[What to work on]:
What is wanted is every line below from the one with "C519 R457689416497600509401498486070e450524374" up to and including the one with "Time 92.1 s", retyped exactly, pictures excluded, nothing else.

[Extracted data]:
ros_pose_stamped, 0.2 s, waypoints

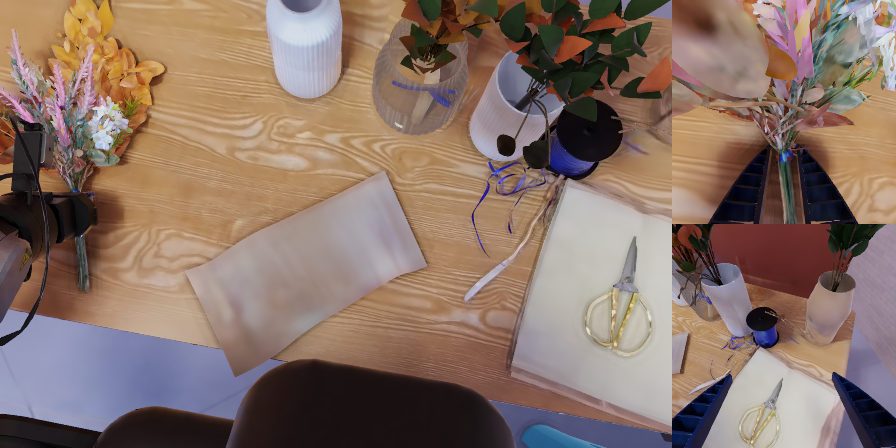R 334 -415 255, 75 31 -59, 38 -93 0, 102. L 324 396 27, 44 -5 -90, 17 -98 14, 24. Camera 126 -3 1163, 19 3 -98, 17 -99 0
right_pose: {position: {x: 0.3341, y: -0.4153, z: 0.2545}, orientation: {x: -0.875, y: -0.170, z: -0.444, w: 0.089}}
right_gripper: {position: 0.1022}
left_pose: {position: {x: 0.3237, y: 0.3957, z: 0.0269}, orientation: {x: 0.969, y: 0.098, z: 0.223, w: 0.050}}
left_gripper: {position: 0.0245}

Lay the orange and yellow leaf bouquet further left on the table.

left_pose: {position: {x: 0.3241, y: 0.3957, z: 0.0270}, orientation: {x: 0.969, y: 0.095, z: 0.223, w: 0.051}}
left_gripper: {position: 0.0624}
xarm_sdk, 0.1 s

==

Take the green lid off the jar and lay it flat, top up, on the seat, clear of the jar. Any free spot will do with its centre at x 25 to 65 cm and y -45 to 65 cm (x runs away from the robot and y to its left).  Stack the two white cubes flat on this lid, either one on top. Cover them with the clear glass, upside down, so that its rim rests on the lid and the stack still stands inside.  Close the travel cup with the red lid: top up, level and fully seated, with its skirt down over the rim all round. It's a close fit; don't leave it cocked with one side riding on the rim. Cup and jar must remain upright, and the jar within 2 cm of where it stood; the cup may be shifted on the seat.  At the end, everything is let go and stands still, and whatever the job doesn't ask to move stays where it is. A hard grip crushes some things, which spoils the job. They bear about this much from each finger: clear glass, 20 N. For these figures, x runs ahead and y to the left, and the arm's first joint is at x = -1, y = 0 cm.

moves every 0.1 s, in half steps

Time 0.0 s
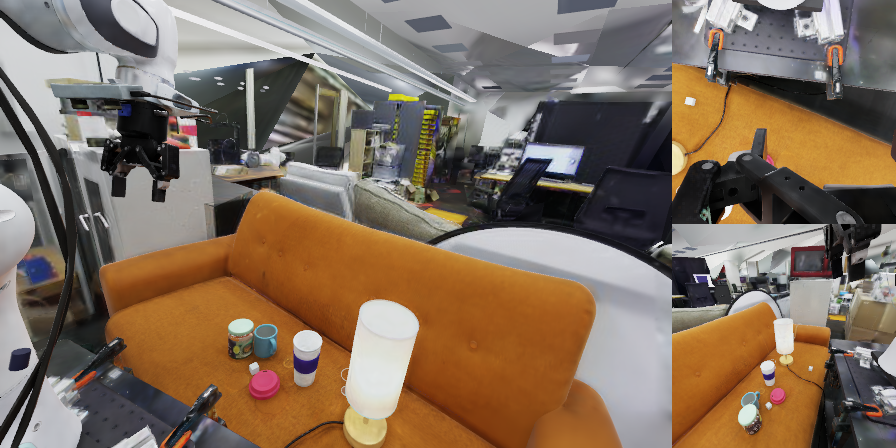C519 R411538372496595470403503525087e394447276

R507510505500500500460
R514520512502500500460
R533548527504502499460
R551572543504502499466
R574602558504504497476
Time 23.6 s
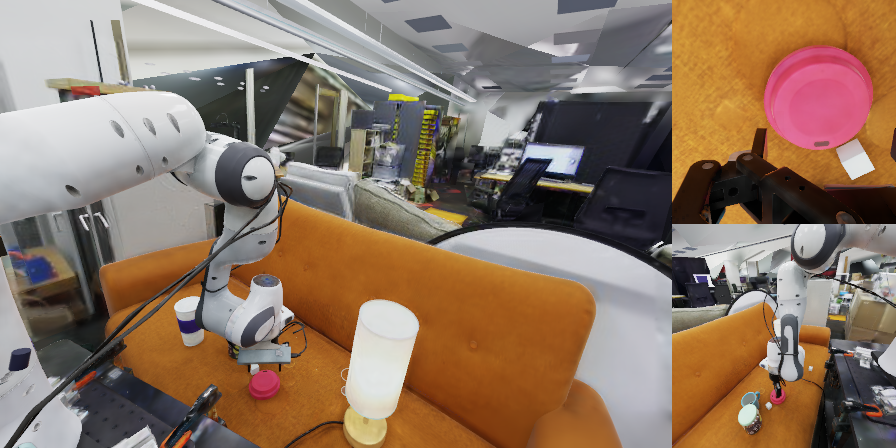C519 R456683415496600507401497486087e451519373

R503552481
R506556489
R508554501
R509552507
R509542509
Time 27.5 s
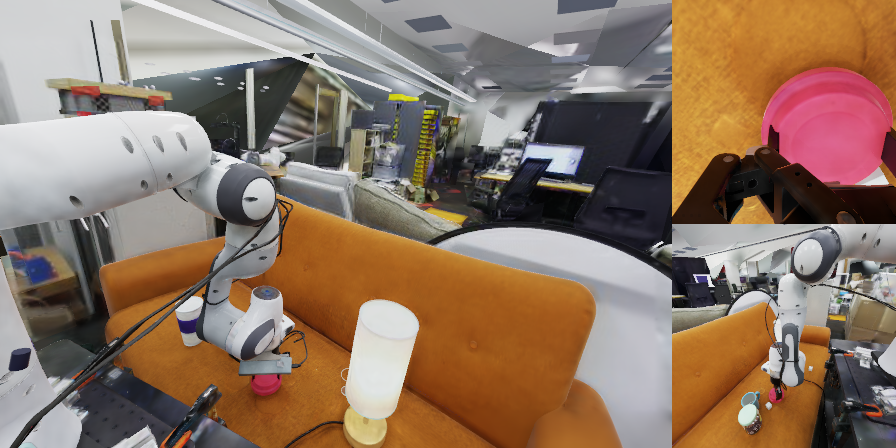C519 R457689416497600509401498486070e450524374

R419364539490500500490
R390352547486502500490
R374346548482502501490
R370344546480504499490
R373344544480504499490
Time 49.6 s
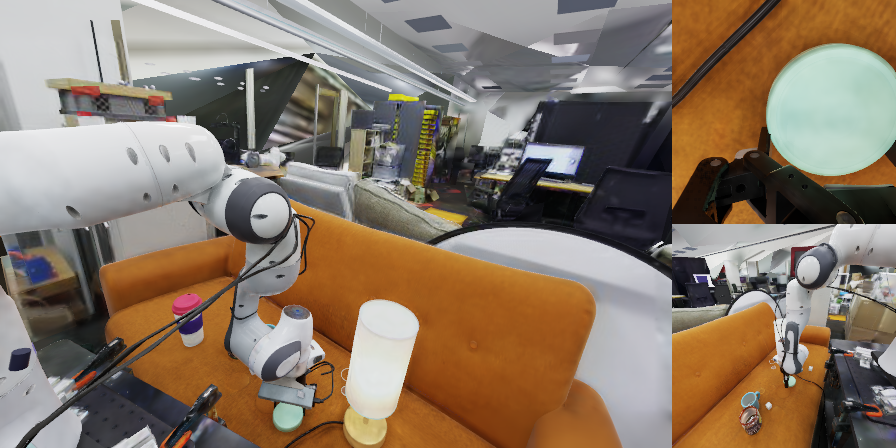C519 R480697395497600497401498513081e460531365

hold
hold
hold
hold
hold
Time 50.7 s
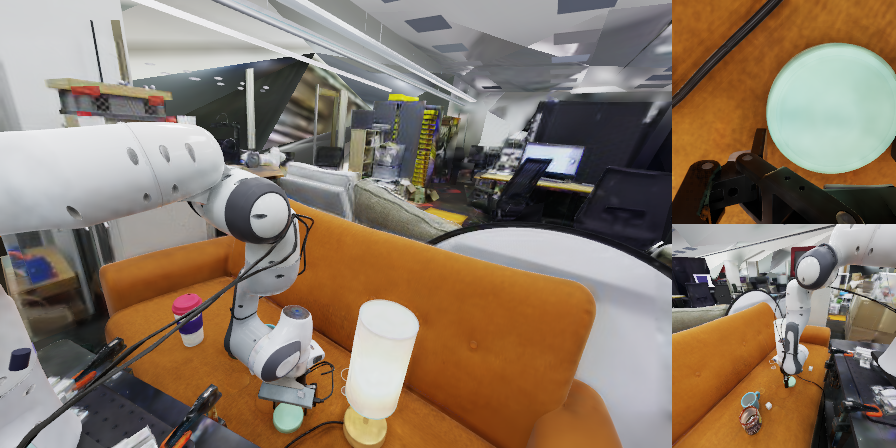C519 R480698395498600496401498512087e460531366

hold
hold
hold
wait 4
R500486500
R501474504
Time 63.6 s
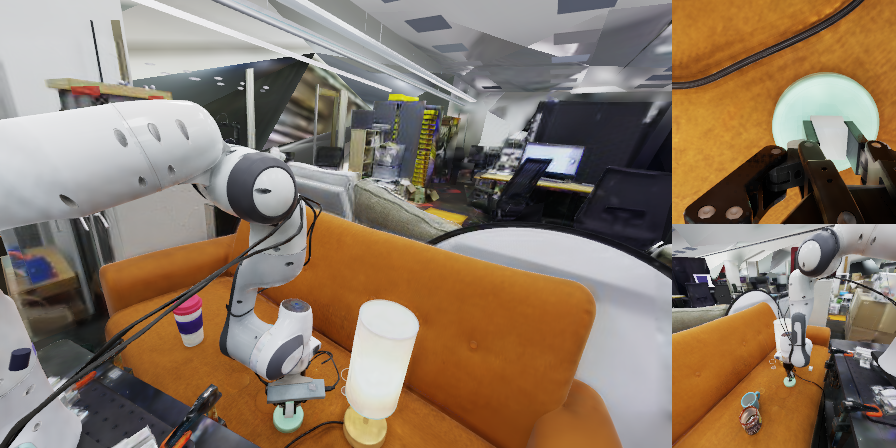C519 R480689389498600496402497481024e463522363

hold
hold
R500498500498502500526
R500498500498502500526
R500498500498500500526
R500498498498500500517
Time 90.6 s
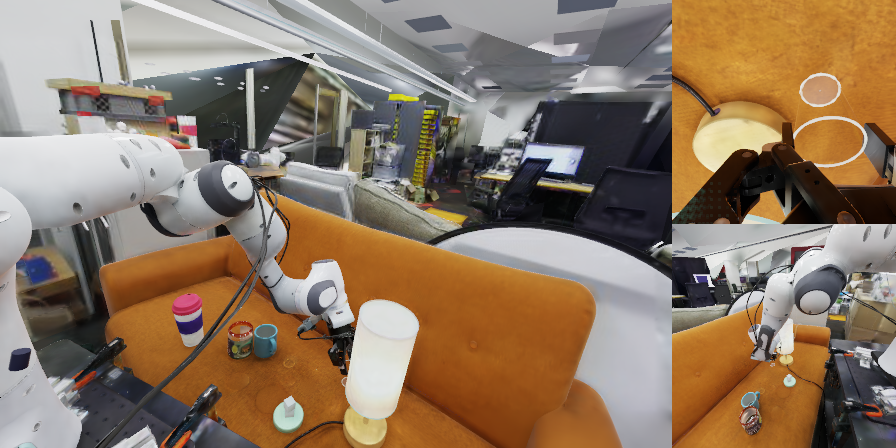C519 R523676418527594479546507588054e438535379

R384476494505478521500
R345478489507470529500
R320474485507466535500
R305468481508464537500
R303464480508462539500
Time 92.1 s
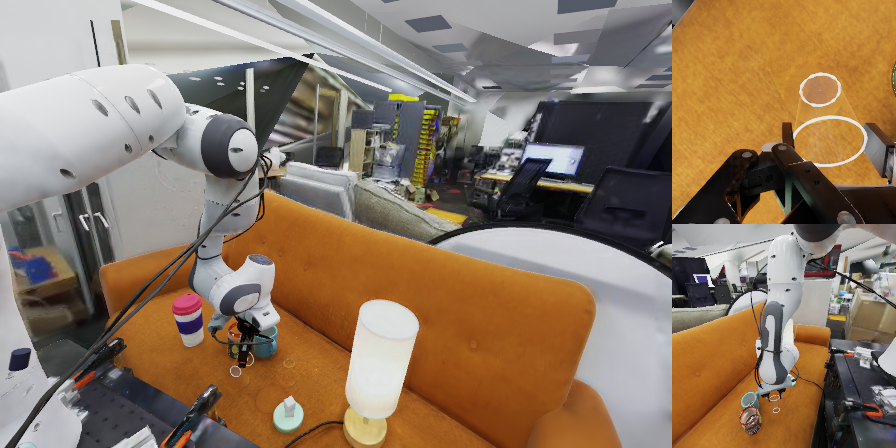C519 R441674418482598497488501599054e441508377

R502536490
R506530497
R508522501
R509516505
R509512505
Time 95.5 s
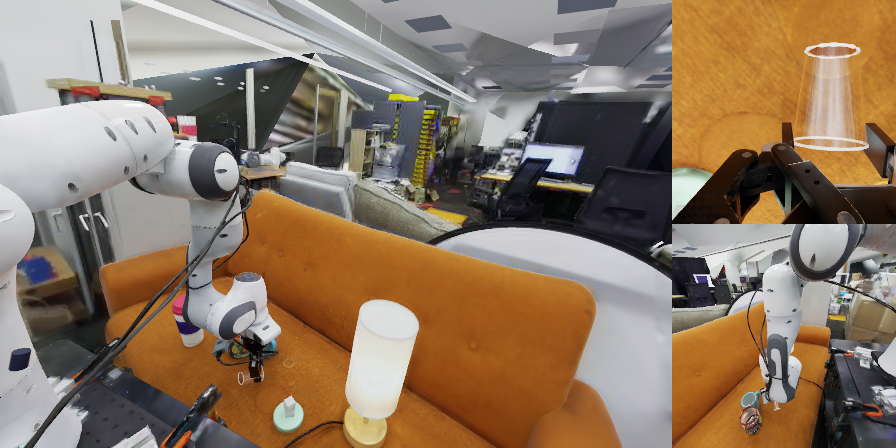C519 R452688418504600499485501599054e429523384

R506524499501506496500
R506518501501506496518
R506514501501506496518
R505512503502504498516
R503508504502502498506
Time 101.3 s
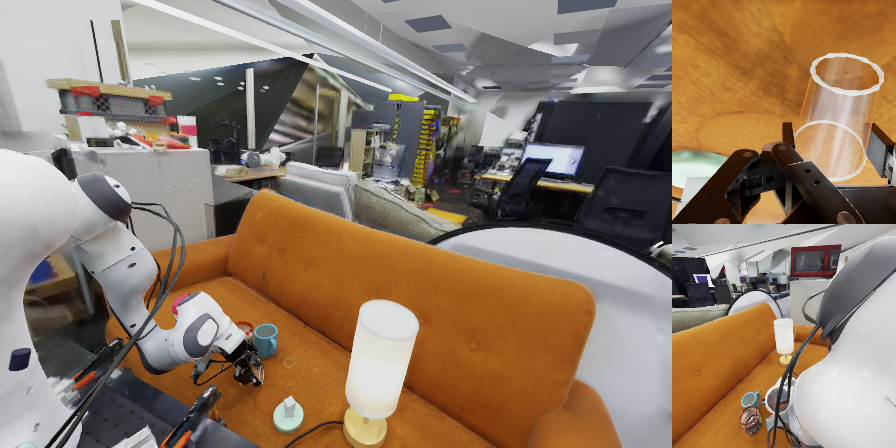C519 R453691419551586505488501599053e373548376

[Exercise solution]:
C519 R457689416497600509401498486070e450524374

R419364539490500500490
R390352547486502500490
R374346548482502501490
R370344546480504499490
R373344544480504499490
Time 49.6 s
C519 R480697395497600497401498513081e460531365

hold
hold
hold
hold
hold
Time 50.7 s
C519 R480698395498600496401498512087e460531366

hold
hold
hold
wait 4
R500486500
R501474504
Time 63.6 s
C519 R480689389498600496402497481024e463522363

hold
hold
R500498500498502500526
R500498500498502500526
R500498500498500500526
R500498498498500500517
Time 90.6 s
C519 R523676418527594479546507588054e438535379

R384476494505478521500
R345478489507470529500
R320474485507466535500
R305468481508464537500
R303464480508462539500
Time 92.1 s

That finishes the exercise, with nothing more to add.